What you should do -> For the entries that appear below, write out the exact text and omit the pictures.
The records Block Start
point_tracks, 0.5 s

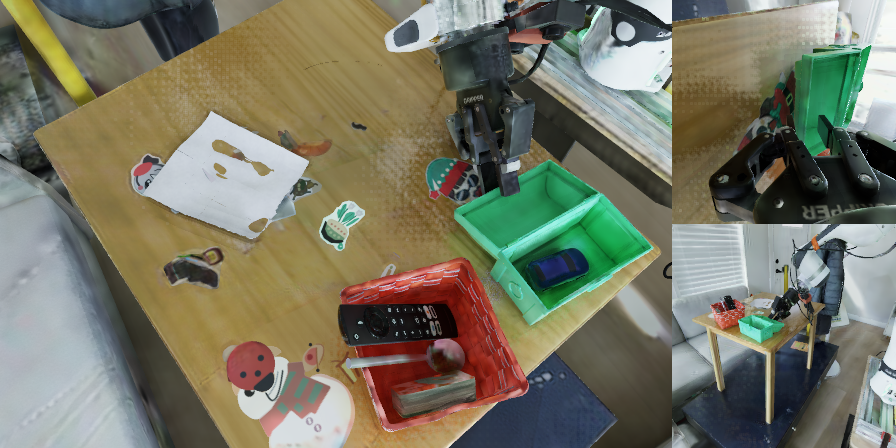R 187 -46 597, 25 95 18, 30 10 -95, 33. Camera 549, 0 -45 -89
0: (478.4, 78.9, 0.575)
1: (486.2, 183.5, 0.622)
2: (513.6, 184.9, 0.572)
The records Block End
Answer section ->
point_tracks, 0.5 s

R 187 -46 597, 25 95 18, 30 10 -95, 33. Camera 549, 0 -45 -89
0: (478.4, 78.9, 0.575)
1: (486.2, 183.5, 0.622)
2: (513.6, 184.9, 0.572)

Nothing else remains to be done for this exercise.